横綱-外国人初の横綱-曙太郎

外国人初の横綱曙太郎

横綱が書いた「横綱」

今回は大相撲に関する書籍をご紹介させて頂きたいと思います。

今回ご紹介するのは、第64代横綱曙太朗氏が書いた書籍その名も、、、

「横綱」

横綱が書いた横綱。ややこしいサブタイトルもなく、まさにそのまんまのタイトルです。

ネットで探そうとすると「曙」と「横綱」がキーワードになりますので、なかなかに困難な一冊です(笑)。

曙が語る真情

現在と同じように相撲人気が高かった曙貴時代・若貴フィーバーの頃、それに便乗した相撲関連の特番や出版物も多かったのですが、曙や若乃花、貴乃花といった当人同士は、現役時代土俵外での交わりがほとんどなく、現在の心境やお互いの存在について自ら語ることがほとんどありませんでした。

そんな中、曙が引退した直後に発行された一冊です。

曙引退時には、ライバル貴乃花をはじめと、実際に土俵上で対戦した力士の多くがまだ現役で相撲をとっていたため、生々しい話も多く非常に興味深い内容でした。 (既に引退していた若乃花も「独白」という本を発行していましたが、若乃花側の視点からで、曙側からの視点が新鮮でした)
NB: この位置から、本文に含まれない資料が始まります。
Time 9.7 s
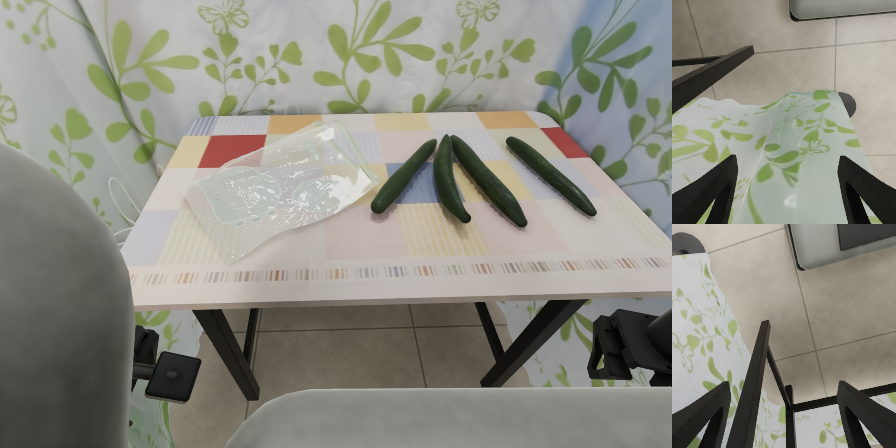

現役時代はどちらかと言うとヒール役の曙でしたが、「横綱」という日本人にとっても説明・理解するのが難しい地位で、圧倒的な伝統に囲まれ、かつ無形の存在を理解をするため、懸命に考え、周囲に耳を貸す青年横綱曙の姿には心を打たれます。

外国人横綱について改めて考える

高見山が切り開き、小錦が道を作った上を自分は歩いた」

このように発言している曙ですが、たとえ高見山や小錦が切り開いた道や、築いた礎がすでに存在いていたとしても、異国の地からやって来た力士が「横綱」を絞めることに対しては、横綱曙誕生当時の日本人にも違和感があったはずです。

そして、海外出身力士として最高位を勝ち取った 曙太朗という横綱が存在し、横綱という地位について、曙が懸命に理解しようと努力し振舞い土俵を勤めたからこそ、その後次々と誕生することになる外国人横綱に対して日本人は多少なりとも寛容に見ることが出来たのではないでしょうか?

その一方、外国出身力士や横綱が当たり前になった現代でさえなお、「日本人の心」や「横綱という地位」は外国人には理解出来ないという空気は、残念ながら変わらず存在しています。

若貴フィーバー当時、真っ先に番付の頂点を極め、そのど真ん中にいた横綱が語る心の内なので、読んでいて楽しめる一冊ですが、その一方で日本人力士や外国人力士、そして横綱というそれぞれの存在や立ち位置について、改めて考えさせられる、そんな一冊でもあります。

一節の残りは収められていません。